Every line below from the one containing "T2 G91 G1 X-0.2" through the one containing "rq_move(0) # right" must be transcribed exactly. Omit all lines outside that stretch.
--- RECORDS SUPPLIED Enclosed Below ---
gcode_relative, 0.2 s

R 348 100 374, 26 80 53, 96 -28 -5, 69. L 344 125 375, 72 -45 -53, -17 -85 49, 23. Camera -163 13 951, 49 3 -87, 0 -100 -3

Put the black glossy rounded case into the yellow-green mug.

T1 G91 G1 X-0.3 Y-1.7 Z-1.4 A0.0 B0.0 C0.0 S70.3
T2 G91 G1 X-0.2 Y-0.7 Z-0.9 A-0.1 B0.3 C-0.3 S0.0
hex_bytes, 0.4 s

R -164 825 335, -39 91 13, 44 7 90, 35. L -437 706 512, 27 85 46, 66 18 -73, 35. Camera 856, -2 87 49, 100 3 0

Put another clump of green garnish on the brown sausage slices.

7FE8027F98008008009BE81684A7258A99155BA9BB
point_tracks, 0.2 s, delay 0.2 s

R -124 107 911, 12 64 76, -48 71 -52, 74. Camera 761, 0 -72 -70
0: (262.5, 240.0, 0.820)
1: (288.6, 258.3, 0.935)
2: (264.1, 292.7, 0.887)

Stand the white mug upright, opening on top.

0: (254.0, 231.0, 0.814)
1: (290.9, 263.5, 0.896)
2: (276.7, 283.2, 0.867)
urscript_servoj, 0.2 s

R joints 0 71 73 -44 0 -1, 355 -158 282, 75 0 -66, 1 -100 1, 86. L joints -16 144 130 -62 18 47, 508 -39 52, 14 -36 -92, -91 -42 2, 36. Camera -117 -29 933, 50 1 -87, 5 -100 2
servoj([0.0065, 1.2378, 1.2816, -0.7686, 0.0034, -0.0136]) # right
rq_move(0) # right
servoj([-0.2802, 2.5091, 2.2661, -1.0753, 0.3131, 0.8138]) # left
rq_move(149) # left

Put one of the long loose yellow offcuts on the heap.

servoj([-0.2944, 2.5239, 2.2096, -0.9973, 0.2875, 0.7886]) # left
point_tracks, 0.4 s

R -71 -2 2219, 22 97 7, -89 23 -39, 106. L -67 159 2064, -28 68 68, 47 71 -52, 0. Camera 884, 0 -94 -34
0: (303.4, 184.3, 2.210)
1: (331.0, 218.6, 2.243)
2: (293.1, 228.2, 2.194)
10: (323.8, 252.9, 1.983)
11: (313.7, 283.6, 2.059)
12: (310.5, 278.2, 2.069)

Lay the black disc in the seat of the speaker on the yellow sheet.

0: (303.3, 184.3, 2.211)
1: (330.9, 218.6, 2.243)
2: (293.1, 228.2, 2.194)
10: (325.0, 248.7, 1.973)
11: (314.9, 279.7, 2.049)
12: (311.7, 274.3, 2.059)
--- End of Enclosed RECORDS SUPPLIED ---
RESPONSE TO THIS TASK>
T2 G91 G1 X-0.2 Y-0.7 Z-0.9 A-0.1 B0.3 C-0.3 S0.0
hex_bytes, 0.4 s

R -164 825 335, -39 91 13, 44 7 90, 35. L -437 706 512, 27 85 46, 66 18 -73, 35. Camera 856, -2 87 49, 100 3 0

Put another clump of green garnish on the brown sausage slices.

7FE8027F98008008009BE81684A7258A99155BA9BB
point_tracks, 0.2 s, delay 0.2 s

R -124 107 911, 12 64 76, -48 71 -52, 74. Camera 761, 0 -72 -70
0: (262.5, 240.0, 0.820)
1: (288.6, 258.3, 0.935)
2: (264.1, 292.7, 0.887)

Stand the white mug upright, opening on top.

0: (254.0, 231.0, 0.814)
1: (290.9, 263.5, 0.896)
2: (276.7, 283.2, 0.867)
urscript_servoj, 0.2 s

R joints 0 71 73 -44 0 -1, 355 -158 282, 75 0 -66, 1 -100 1, 86. L joints -16 144 130 -62 18 47, 508 -39 52, 14 -36 -92, -91 -42 2, 36. Camera -117 -29 933, 50 1 -87, 5 -100 2
servoj([0.0065, 1.2378, 1.2816, -0.7686, 0.0034, -0.0136]) # right
rq_move(0) # right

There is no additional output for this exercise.